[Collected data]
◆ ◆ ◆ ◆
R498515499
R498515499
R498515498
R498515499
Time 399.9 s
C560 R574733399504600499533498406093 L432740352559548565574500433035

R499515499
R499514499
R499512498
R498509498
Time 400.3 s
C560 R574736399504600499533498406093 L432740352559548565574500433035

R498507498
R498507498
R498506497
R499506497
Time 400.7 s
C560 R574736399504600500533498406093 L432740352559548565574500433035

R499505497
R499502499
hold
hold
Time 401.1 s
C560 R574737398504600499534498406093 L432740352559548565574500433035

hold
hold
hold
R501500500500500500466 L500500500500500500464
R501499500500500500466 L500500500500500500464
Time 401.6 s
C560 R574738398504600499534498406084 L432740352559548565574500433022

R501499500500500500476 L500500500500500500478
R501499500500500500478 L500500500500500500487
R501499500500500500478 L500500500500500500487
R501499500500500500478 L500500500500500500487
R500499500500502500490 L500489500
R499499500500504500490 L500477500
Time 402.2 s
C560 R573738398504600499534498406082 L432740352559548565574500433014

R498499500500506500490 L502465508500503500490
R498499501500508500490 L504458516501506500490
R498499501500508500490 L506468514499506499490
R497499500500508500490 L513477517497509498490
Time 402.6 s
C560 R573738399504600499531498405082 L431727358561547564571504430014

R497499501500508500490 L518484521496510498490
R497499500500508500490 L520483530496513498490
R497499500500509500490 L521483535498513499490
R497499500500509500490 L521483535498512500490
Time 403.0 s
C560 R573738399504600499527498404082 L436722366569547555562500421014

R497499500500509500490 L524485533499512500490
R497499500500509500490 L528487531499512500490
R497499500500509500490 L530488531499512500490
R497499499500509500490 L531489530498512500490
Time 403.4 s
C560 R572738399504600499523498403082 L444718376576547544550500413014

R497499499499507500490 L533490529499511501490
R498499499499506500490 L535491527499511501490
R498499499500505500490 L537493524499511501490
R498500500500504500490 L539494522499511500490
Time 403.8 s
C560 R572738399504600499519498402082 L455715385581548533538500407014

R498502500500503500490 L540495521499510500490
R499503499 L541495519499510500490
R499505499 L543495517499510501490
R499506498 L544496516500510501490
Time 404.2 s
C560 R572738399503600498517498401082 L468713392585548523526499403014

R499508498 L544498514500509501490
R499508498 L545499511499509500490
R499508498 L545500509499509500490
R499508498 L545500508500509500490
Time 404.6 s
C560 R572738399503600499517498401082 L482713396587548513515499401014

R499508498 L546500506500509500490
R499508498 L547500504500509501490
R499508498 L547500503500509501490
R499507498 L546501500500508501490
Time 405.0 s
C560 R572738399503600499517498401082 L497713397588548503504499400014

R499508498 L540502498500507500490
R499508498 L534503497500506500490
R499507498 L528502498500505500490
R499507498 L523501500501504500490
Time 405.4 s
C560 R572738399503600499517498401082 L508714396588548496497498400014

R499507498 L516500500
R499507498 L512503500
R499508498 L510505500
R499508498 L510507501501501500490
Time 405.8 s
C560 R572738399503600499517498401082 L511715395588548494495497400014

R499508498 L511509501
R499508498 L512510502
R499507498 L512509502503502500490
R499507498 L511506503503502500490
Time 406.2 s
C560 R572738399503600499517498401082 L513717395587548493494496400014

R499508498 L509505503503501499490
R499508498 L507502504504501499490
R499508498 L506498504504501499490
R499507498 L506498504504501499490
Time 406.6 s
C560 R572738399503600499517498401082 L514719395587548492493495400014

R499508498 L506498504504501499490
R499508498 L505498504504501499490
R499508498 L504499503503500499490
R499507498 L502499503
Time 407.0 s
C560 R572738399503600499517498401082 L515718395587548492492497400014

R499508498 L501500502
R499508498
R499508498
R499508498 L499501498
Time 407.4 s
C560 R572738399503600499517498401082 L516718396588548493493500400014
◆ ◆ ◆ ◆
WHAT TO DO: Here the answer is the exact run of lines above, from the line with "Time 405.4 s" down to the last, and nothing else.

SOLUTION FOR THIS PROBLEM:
Time 405.4 s
C560 R572738399503600499517498401082 L508714396588548496497498400014

R499507498 L516500500
R499507498 L512503500
R499508498 L510505500
R499508498 L510507501501501500490
Time 405.8 s
C560 R572738399503600499517498401082 L511715395588548494495497400014

R499508498 L511509501
R499508498 L512510502
R499507498 L512509502503502500490
R499507498 L511506503503502500490
Time 406.2 s
C560 R572738399503600499517498401082 L513717395587548493494496400014

R499508498 L509505503503501499490
R499508498 L507502504504501499490
R499508498 L506498504504501499490
R499507498 L506498504504501499490
Time 406.6 s
C560 R572738399503600499517498401082 L514719395587548492493495400014

R499508498 L506498504504501499490
R499508498 L505498504504501499490
R499508498 L504499503503500499490
R499507498 L502499503
Time 407.0 s
C560 R572738399503600499517498401082 L515718395587548492492497400014

R499508498 L501500502
R499508498
R499508498
R499508498 L499501498
Time 407.4 s
C560 R572738399503600499517498401082 L516718396588548493493500400014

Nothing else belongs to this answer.